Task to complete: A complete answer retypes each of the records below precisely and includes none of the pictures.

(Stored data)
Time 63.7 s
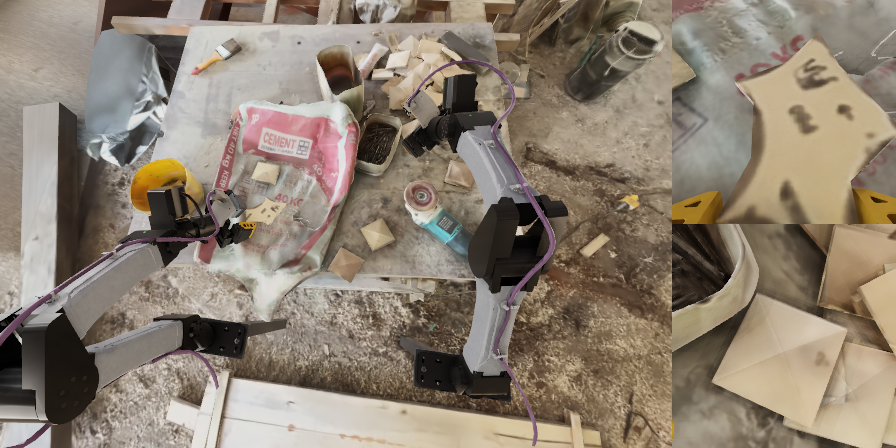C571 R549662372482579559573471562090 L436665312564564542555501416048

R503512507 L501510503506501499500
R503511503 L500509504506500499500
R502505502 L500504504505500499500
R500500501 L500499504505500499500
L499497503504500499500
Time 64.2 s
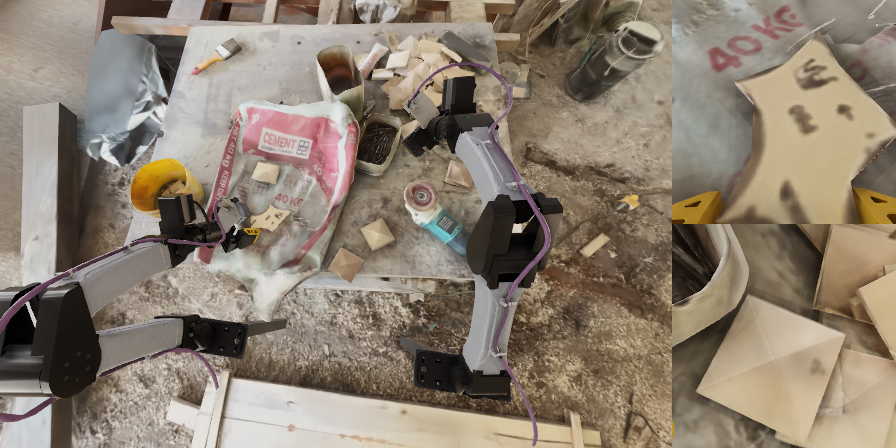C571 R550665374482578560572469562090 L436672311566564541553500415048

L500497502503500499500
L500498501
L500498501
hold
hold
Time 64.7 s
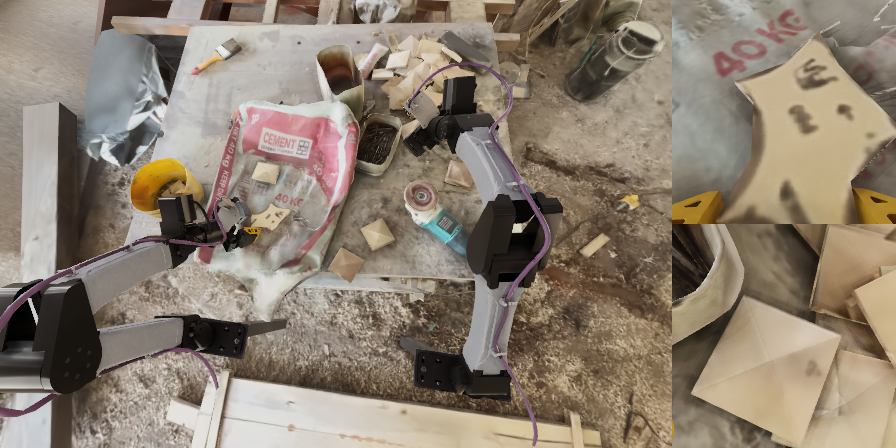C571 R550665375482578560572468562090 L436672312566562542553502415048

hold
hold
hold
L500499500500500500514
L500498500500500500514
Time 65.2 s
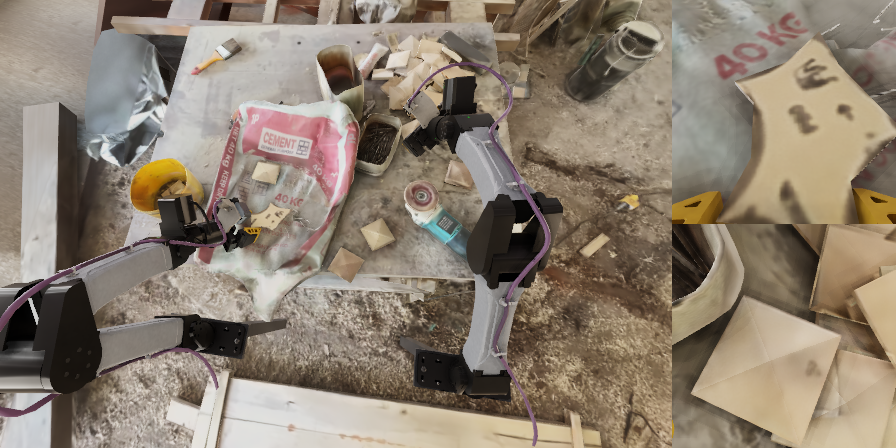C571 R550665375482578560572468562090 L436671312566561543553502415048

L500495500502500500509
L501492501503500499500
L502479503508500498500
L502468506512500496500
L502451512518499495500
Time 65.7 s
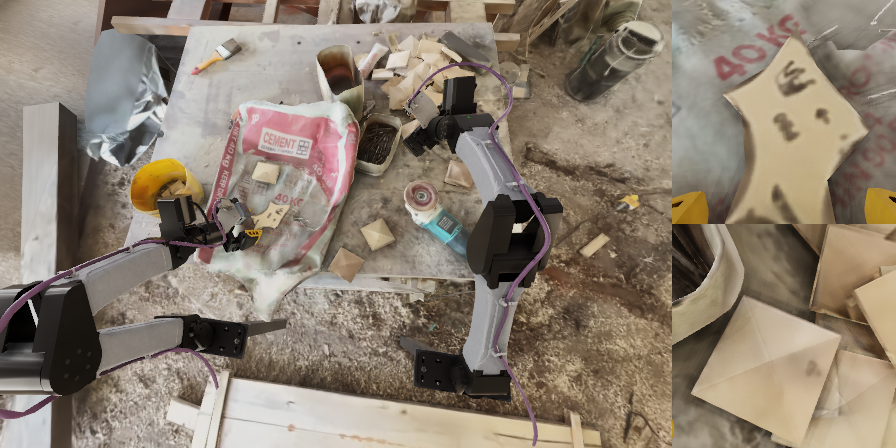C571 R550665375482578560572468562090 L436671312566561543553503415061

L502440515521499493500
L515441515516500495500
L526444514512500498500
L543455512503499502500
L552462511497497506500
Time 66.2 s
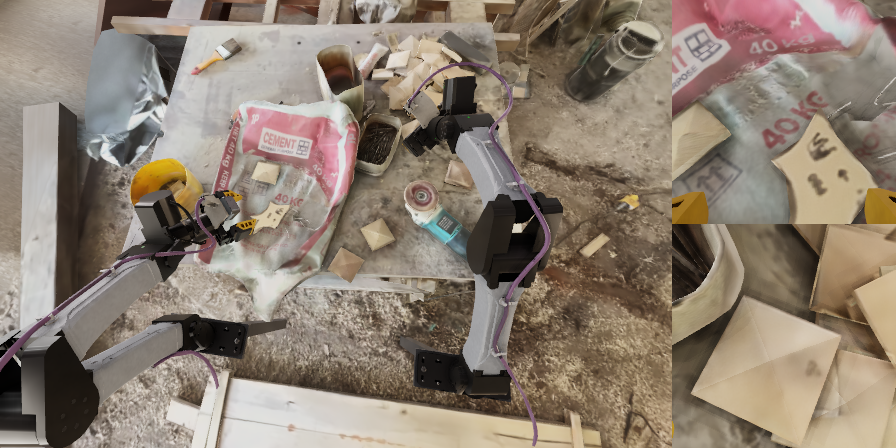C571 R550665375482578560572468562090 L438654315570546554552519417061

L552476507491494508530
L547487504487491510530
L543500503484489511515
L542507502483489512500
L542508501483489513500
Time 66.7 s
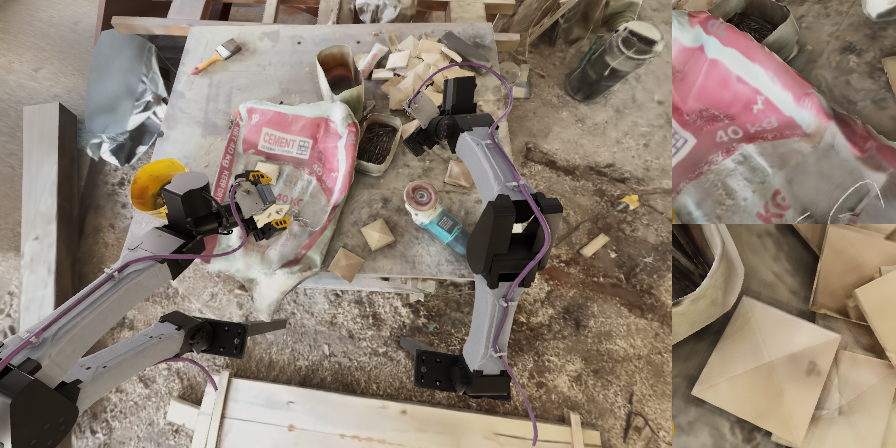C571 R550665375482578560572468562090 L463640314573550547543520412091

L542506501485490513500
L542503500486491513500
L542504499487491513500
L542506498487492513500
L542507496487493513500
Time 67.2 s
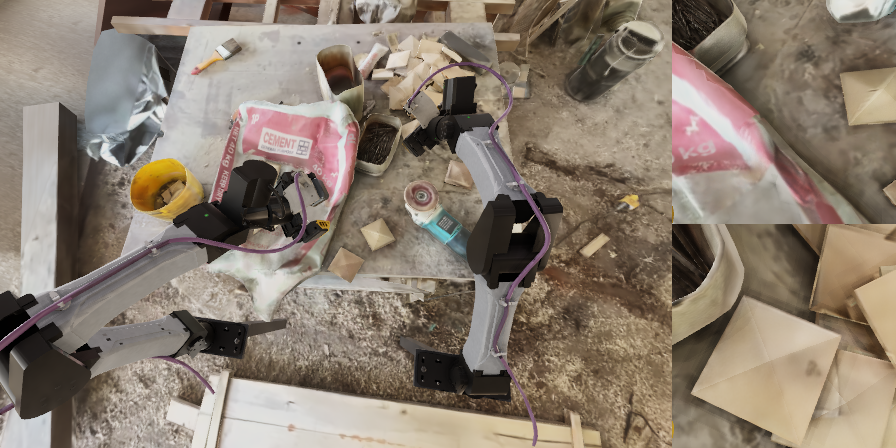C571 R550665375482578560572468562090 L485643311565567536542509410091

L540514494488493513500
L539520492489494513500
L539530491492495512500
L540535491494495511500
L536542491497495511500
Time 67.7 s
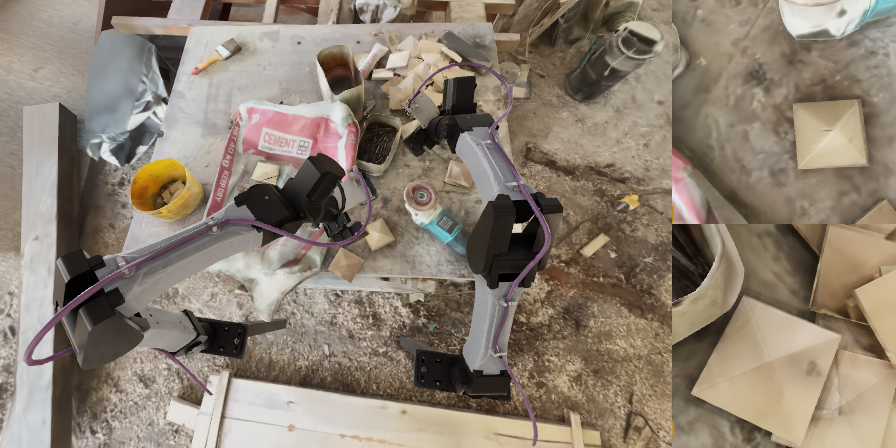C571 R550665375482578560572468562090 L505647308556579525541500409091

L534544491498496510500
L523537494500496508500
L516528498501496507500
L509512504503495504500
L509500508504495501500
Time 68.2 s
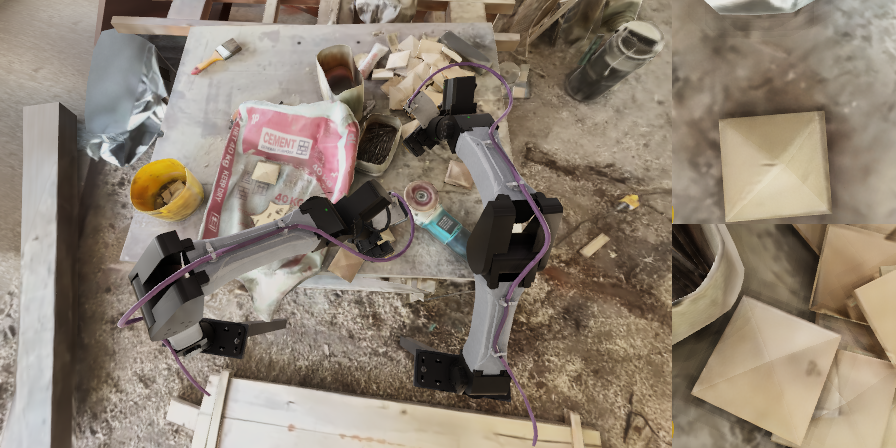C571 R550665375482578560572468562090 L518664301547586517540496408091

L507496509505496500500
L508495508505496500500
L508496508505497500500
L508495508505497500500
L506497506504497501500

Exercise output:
Time 63.7 s
C571 R549662372482579559573471562090 L436665312564564542555501416048

R503512507 L501510503506501499500
R503511503 L500509504506500499500
R502505502 L500504504505500499500
R500500501 L500499504505500499500
L499497503504500499500
Time 64.2 s
C571 R550665374482578560572469562090 L436672311566564541553500415048

L500497502503500499500
L500498501
L500498501
hold
hold
Time 64.7 s
C571 R550665375482578560572468562090 L436672312566562542553502415048

hold
hold
hold
L500499500500500500514
L500498500500500500514
Time 65.2 s
C571 R550665375482578560572468562090 L436671312566561543553502415048

L500495500502500500509
L501492501503500499500
L502479503508500498500
L502468506512500496500
L502451512518499495500
Time 65.7 s
C571 R550665375482578560572468562090 L436671312566561543553503415061

L502440515521499493500
L515441515516500495500
L526444514512500498500
L543455512503499502500
L552462511497497506500
Time 66.2 s
C571 R550665375482578560572468562090 L438654315570546554552519417061

L552476507491494508530
L547487504487491510530
L543500503484489511515
L542507502483489512500
L542508501483489513500
Time 66.7 s
C571 R550665375482578560572468562090 L463640314573550547543520412091

L542506501485490513500
L542503500486491513500
L542504499487491513500
L542506498487492513500
L542507496487493513500
Time 67.2 s
C571 R550665375482578560572468562090 L485643311565567536542509410091

L540514494488493513500
L539520492489494513500
L539530491492495512500
L540535491494495511500
L536542491497495511500
Time 67.7 s
C571 R550665375482578560572468562090 L505647308556579525541500409091

L534544491498496510500
L523537494500496508500
L516528498501496507500
L509512504503495504500
L509500508504495501500
Time 68.2 s
C571 R550665375482578560572468562090 L518664301547586517540496408091

L507496509505496500500
L508495508505496500500
L508496508505497500500
L508495508505497500500
L506497506504497501500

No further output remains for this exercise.